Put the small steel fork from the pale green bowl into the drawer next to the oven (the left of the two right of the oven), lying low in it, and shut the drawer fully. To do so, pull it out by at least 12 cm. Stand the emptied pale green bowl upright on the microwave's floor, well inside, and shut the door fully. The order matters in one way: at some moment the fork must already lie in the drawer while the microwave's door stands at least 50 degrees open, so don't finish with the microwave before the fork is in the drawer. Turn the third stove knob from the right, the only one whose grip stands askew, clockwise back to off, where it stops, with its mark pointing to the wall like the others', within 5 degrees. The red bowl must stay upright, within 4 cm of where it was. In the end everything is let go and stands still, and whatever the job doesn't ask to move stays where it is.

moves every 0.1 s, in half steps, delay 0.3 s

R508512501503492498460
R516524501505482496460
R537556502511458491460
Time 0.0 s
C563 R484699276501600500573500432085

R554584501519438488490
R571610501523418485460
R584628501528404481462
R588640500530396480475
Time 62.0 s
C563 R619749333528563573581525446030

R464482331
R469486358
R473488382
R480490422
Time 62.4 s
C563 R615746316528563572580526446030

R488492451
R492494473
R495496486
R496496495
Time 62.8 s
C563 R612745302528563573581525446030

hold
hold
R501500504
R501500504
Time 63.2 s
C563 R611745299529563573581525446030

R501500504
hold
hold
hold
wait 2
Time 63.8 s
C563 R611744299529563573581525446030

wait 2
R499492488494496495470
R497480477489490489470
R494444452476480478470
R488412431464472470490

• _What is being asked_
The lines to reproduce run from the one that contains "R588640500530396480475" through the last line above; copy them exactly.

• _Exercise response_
R588640500530396480475
Time 62.0 s
C563 R619749333528563573581525446030

R464482331
R469486358
R473488382
R480490422
Time 62.4 s
C563 R615746316528563572580526446030

R488492451
R492494473
R495496486
R496496495
Time 62.8 s
C563 R612745302528563573581525446030

hold
hold
R501500504
R501500504
Time 63.2 s
C563 R611745299529563573581525446030

R501500504
hold
hold
hold
wait 2
Time 63.8 s
C563 R611744299529563573581525446030

wait 2
R499492488494496495470
R497480477489490489470
R494444452476480478470
R488412431464472470490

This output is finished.